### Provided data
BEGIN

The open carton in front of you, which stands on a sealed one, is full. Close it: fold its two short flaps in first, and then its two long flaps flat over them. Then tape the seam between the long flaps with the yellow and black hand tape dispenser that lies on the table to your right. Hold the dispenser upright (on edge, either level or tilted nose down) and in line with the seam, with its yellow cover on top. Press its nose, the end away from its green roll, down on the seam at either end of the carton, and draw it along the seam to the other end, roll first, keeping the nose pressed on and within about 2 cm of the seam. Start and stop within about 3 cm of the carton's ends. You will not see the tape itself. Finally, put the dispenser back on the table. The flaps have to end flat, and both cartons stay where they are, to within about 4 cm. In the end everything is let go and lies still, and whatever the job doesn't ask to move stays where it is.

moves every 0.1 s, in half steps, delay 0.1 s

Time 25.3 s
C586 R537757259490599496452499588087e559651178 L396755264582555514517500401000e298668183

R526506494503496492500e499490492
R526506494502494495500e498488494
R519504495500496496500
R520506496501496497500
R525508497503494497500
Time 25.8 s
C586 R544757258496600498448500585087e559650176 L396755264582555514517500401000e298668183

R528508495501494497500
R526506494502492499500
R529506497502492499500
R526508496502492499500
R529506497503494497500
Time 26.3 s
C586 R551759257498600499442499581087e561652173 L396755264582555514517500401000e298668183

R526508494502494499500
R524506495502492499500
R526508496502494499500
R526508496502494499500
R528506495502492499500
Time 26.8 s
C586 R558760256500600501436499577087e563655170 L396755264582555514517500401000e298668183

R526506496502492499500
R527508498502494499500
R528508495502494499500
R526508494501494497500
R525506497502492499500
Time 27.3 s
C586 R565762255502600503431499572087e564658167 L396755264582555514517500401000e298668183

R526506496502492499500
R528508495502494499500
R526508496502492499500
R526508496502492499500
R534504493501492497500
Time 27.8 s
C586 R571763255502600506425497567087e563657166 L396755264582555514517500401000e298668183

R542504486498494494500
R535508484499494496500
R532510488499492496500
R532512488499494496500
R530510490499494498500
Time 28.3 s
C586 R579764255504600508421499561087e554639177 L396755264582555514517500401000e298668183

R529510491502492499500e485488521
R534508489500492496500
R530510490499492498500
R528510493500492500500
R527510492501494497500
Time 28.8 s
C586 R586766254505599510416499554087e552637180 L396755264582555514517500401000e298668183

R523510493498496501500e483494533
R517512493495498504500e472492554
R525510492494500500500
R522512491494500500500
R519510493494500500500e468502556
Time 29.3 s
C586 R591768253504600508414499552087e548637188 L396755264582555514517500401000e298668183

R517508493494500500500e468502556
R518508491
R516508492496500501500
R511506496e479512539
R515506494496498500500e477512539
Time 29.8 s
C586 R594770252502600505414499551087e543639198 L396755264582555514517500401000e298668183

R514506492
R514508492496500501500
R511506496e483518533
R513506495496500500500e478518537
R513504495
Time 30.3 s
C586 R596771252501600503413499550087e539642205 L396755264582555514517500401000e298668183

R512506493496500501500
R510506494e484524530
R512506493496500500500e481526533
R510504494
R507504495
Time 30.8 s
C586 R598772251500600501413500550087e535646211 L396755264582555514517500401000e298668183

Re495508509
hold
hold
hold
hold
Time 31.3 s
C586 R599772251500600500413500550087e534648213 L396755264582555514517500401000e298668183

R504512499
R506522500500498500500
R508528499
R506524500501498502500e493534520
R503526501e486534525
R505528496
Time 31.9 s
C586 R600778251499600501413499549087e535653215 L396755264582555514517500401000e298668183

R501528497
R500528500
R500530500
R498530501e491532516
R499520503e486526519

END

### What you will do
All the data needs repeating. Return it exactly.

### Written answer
The open carton in front of you, which stands on a sealed one, is full. Close it: fold its two short flaps in first, and then its two long flaps flat over them. Then tape the seam between the long flaps with the yellow and black hand tape dispenser that lies on the table to your right. Hold the dispenser upright (on edge, either level or tilted nose down) and in line with the seam, with its yellow cover on top. Press its nose, the end away from its green roll, down on the seam at either end of the carton, and draw it along the seam to the other end, roll first, keeping the nose pressed on and within about 2 cm of the seam. Start and stop within about 3 cm of the carton's ends. You will not see the tape itself. Finally, put the dispenser back on the table. The flaps have to end flat, and both cartons stay where they are, to within about 4 cm. In the end everything is let go and lies still, and whatever the job doesn't ask to move stays where it is.

moves every 0.1 s, in half steps, delay 0.1 s

Time 25.3 s
C586 R537757259490599496452499588087e559651178 L396755264582555514517500401000e298668183

R526506494503496492500e499490492
R526506494502494495500e498488494
R519504495500496496500
R520506496501496497500
R525508497503494497500
Time 25.8 s
C586 R544757258496600498448500585087e559650176 L396755264582555514517500401000e298668183

R528508495501494497500
R526506494502492499500
R529506497502492499500
R526508496502492499500
R529506497503494497500
Time 26.3 s
C586 R551759257498600499442499581087e561652173 L396755264582555514517500401000e298668183

R526508494502494499500
R524506495502492499500
R526508496502494499500
R526508496502494499500
R528506495502492499500
Time 26.8 s
C586 R558760256500600501436499577087e563655170 L396755264582555514517500401000e298668183

R526506496502492499500
R527508498502494499500
R528508495502494499500
R526508494501494497500
R525506497502492499500
Time 27.3 s
C586 R565762255502600503431499572087e564658167 L396755264582555514517500401000e298668183

R526506496502492499500
R528508495502494499500
R526508496502492499500
R526508496502492499500
R534504493501492497500
Time 27.8 s
C586 R571763255502600506425497567087e563657166 L396755264582555514517500401000e298668183

R542504486498494494500
R535508484499494496500
R532510488499492496500
R532512488499494496500
R530510490499494498500
Time 28.3 s
C586 R579764255504600508421499561087e554639177 L396755264582555514517500401000e298668183

R529510491502492499500e485488521
R534508489500492496500
R530510490499492498500
R528510493500492500500
R527510492501494497500
Time 28.8 s
C586 R586766254505599510416499554087e552637180 L396755264582555514517500401000e298668183

R523510493498496501500e483494533
R517512493495498504500e472492554
R525510492494500500500
R522512491494500500500
R519510493494500500500e468502556
Time 29.3 s
C586 R591768253504600508414499552087e548637188 L396755264582555514517500401000e298668183

R517508493494500500500e468502556
R518508491
R516508492496500501500
R511506496e479512539
R515506494496498500500e477512539
Time 29.8 s
C586 R594770252502600505414499551087e543639198 L396755264582555514517500401000e298668183

R514506492
R514508492496500501500
R511506496e483518533
R513506495496500500500e478518537
R513504495
Time 30.3 s
C586 R596771252501600503413499550087e539642205 L396755264582555514517500401000e298668183

R512506493496500501500
R510506494e484524530
R512506493496500500500e481526533
R510504494
R507504495
Time 30.8 s
C586 R598772251500600501413500550087e535646211 L396755264582555514517500401000e298668183

Re495508509
hold
hold
hold
hold
Time 31.3 s
C586 R599772251500600500413500550087e534648213 L396755264582555514517500401000e298668183

R504512499
R506522500500498500500
R508528499
R506524500501498502500e493534520
R503526501e486534525
R505528496
Time 31.9 s
C586 R600778251499600501413499549087e535653215 L396755264582555514517500401000e298668183

R501528497
R500528500
R500530500
R498530501e491532516
R499520503e486526519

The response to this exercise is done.